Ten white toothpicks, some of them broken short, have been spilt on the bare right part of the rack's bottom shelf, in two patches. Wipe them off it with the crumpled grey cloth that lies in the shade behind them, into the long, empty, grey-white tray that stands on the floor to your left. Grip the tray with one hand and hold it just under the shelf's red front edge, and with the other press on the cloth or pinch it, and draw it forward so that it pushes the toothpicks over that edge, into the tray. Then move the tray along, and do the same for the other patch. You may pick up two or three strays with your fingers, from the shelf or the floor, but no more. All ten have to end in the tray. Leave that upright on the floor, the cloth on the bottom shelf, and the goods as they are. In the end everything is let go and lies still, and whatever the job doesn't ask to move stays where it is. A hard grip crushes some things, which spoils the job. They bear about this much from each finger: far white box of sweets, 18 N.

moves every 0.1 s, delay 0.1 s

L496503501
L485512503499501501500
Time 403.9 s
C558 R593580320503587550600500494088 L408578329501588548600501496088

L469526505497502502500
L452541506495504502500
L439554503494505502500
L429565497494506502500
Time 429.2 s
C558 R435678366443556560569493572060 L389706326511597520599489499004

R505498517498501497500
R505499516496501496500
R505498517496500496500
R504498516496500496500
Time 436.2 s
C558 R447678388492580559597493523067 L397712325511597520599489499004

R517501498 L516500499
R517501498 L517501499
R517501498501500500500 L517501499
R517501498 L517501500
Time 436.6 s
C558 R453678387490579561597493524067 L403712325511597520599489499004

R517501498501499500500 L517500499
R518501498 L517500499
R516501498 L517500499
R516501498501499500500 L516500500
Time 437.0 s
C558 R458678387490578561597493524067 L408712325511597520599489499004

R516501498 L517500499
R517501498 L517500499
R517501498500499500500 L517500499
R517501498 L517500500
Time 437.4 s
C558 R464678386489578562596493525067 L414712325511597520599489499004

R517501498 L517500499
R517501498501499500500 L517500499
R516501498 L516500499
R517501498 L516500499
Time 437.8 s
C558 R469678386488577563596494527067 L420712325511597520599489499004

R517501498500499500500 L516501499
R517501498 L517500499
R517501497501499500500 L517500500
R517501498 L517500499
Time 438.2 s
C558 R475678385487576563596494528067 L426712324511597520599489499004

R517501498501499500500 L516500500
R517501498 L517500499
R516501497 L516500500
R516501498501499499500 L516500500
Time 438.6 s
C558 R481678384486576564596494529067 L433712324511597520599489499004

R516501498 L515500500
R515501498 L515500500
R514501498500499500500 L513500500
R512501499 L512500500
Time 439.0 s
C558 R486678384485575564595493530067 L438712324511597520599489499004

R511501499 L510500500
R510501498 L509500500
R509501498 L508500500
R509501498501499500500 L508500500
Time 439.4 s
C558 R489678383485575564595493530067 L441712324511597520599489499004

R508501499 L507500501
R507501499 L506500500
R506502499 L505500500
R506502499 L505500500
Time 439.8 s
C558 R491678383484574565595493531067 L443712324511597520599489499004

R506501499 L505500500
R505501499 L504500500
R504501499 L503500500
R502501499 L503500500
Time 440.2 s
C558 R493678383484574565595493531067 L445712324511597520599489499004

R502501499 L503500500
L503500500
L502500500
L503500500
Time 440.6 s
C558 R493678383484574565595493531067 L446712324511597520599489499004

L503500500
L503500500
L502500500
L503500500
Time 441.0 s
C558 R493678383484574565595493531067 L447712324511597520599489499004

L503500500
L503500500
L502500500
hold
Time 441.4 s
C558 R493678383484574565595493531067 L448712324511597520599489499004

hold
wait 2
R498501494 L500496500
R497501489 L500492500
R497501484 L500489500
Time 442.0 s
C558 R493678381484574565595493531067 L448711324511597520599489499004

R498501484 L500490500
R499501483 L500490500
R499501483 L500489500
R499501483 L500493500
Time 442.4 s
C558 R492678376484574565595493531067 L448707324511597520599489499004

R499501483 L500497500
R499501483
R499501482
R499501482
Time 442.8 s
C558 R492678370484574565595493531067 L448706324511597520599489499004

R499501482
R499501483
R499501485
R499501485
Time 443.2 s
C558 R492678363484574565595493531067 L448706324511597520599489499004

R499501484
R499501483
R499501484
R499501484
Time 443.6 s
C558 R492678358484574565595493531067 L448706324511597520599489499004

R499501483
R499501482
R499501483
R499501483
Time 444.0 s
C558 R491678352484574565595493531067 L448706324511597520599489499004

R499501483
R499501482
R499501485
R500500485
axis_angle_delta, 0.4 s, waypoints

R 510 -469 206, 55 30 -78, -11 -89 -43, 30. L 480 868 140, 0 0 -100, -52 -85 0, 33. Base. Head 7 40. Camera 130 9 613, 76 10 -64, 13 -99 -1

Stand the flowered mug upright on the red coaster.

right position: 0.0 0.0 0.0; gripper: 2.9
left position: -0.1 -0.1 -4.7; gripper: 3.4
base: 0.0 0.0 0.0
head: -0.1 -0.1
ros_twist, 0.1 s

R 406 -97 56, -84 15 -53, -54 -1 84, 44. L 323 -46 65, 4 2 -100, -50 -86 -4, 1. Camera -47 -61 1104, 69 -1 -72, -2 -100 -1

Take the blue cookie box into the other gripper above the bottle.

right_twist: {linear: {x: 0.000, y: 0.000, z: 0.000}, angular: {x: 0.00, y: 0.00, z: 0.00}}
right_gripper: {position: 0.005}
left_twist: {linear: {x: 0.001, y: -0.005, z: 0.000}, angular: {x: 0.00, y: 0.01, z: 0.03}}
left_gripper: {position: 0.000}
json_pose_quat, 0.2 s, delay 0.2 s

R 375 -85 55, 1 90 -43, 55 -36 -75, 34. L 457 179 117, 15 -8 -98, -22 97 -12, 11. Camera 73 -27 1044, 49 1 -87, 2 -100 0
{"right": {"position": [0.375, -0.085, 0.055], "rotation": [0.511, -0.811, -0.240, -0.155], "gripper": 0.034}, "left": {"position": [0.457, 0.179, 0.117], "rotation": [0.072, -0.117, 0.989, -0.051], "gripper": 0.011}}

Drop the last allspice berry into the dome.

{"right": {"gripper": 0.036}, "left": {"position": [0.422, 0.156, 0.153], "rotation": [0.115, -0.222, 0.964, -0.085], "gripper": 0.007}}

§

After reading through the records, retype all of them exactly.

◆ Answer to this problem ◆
Ten white toothpicks, some of them broken short, have been spilt on the bare right part of the rack's bottom shelf, in two patches. Wipe them off it with the crumpled grey cloth that lies in the shade behind them, into the long, empty, grey-white tray that stands on the floor to your left. Grip the tray with one hand and hold it just under the shelf's red front edge, and with the other press on the cloth or pinch it, and draw it forward so that it pushes the toothpicks over that edge, into the tray. Then move the tray along, and do the same for the other patch. You may pick up two or three strays with your fingers, from the shelf or the floor, but no more. All ten have to end in the tray. Leave that upright on the floor, the cloth on the bottom shelf, and the goods as they are. In the end everything is let go and lies still, and whatever the job doesn't ask to move stays where it is. A hard grip crushes some things, which spoils the job. They bear about this much from each finger: far white box of sweets, 18 N.

moves every 0.1 s, delay 0.1 s

L496503501
L485512503499501501500
Time 403.9 s
C558 R593580320503587550600500494088 L408578329501588548600501496088

L469526505497502502500
L452541506495504502500
L439554503494505502500
L429565497494506502500
Time 429.2 s
C558 R435678366443556560569493572060 L389706326511597520599489499004

R505498517498501497500
R505499516496501496500
R505498517496500496500
R504498516496500496500
Time 436.2 s
C558 R447678388492580559597493523067 L397712325511597520599489499004

R517501498 L516500499
R517501498 L517501499
R517501498501500500500 L517501499
R517501498 L517501500
Time 436.6 s
C558 R453678387490579561597493524067 L403712325511597520599489499004

R517501498501499500500 L517500499
R518501498 L517500499
R516501498 L517500499
R516501498501499500500 L516500500
Time 437.0 s
C558 R458678387490578561597493524067 L408712325511597520599489499004

R516501498 L517500499
R517501498 L517500499
R517501498500499500500 L517500499
R517501498 L517500500
Time 437.4 s
C558 R464678386489578562596493525067 L414712325511597520599489499004

R517501498 L517500499
R517501498501499500500 L517500499
R516501498 L516500499
R517501498 L516500499
Time 437.8 s
C558 R469678386488577563596494527067 L420712325511597520599489499004

R517501498500499500500 L516501499
R517501498 L517500499
R517501497501499500500 L517500500
R517501498 L517500499
Time 438.2 s
C558 R475678385487576563596494528067 L426712324511597520599489499004

R517501498501499500500 L516500500
R517501498 L517500499
R516501497 L516500500
R516501498501499499500 L516500500
Time 438.6 s
C558 R481678384486576564596494529067 L433712324511597520599489499004

R516501498 L515500500
R515501498 L515500500
R514501498500499500500 L513500500
R512501499 L512500500
Time 439.0 s
C558 R486678384485575564595493530067 L438712324511597520599489499004

R511501499 L510500500
R510501498 L509500500
R509501498 L508500500
R509501498501499500500 L508500500
Time 439.4 s
C558 R489678383485575564595493530067 L441712324511597520599489499004

R508501499 L507500501
R507501499 L506500500
R506502499 L505500500
R506502499 L505500500
Time 439.8 s
C558 R491678383484574565595493531067 L443712324511597520599489499004

R506501499 L505500500
R505501499 L504500500
R504501499 L503500500
R502501499 L503500500
Time 440.2 s
C558 R493678383484574565595493531067 L445712324511597520599489499004

R502501499 L503500500
L503500500
L502500500
L503500500
Time 440.6 s
C558 R493678383484574565595493531067 L446712324511597520599489499004

L503500500
L503500500
L502500500
L503500500
Time 441.0 s
C558 R493678383484574565595493531067 L447712324511597520599489499004

L503500500
L503500500
L502500500
hold
Time 441.4 s
C558 R493678383484574565595493531067 L448712324511597520599489499004

hold
wait 2
R498501494 L500496500
R497501489 L500492500
R497501484 L500489500
Time 442.0 s
C558 R493678381484574565595493531067 L448711324511597520599489499004

R498501484 L500490500
R499501483 L500490500
R499501483 L500489500
R499501483 L500493500
Time 442.4 s
C558 R492678376484574565595493531067 L448707324511597520599489499004

R499501483 L500497500
R499501483
R499501482
R499501482
Time 442.8 s
C558 R492678370484574565595493531067 L448706324511597520599489499004

R499501482
R499501483
R499501485
R499501485
Time 443.2 s
C558 R492678363484574565595493531067 L448706324511597520599489499004

R499501484
R499501483
R499501484
R499501484
Time 443.6 s
C558 R492678358484574565595493531067 L448706324511597520599489499004

R499501483
R499501482
R499501483
R499501483
Time 444.0 s
C558 R491678352484574565595493531067 L448706324511597520599489499004

R499501483
R499501482
R499501485
R500500485
axis_angle_delta, 0.4 s, waypoints

R 510 -469 206, 55 30 -78, -11 -89 -43, 30. L 480 868 140, 0 0 -100, -52 -85 0, 33. Base. Head 7 40. Camera 130 9 613, 76 10 -64, 13 -99 -1

Stand the flowered mug upright on the red coaster.

right position: 0.0 0.0 0.0; gripper: 2.9
left position: -0.1 -0.1 -4.7; gripper: 3.4
base: 0.0 0.0 0.0
head: -0.1 -0.1
ros_twist, 0.1 s

R 406 -97 56, -84 15 -53, -54 -1 84, 44. L 323 -46 65, 4 2 -100, -50 -86 -4, 1. Camera -47 -61 1104, 69 -1 -72, -2 -100 -1

Take the blue cookie box into the other gripper above the bottle.

right_twist: {linear: {x: 0.000, y: 0.000, z: 0.000}, angular: {x: 0.00, y: 0.00, z: 0.00}}
right_gripper: {position: 0.005}
left_twist: {linear: {x: 0.001, y: -0.005, z: 0.000}, angular: {x: 0.00, y: 0.01, z: 0.03}}
left_gripper: {position: 0.000}
json_pose_quat, 0.2 s, delay 0.2 s

R 375 -85 55, 1 90 -43, 55 -36 -75, 34. L 457 179 117, 15 -8 -98, -22 97 -12, 11. Camera 73 -27 1044, 49 1 -87, 2 -100 0
{"right": {"position": [0.375, -0.085, 0.055], "rotation": [0.511, -0.811, -0.240, -0.155], "gripper": 0.034}, "left": {"position": [0.457, 0.179, 0.117], "rotation": [0.072, -0.117, 0.989, -0.051], "gripper": 0.011}}

Drop the last allspice berry into the dome.

{"right": {"gripper": 0.036}, "left": {"position": [0.422, 0.156, 0.153], "rotation": [0.115, -0.222, 0.964, -0.085], "gripper": 0.007}}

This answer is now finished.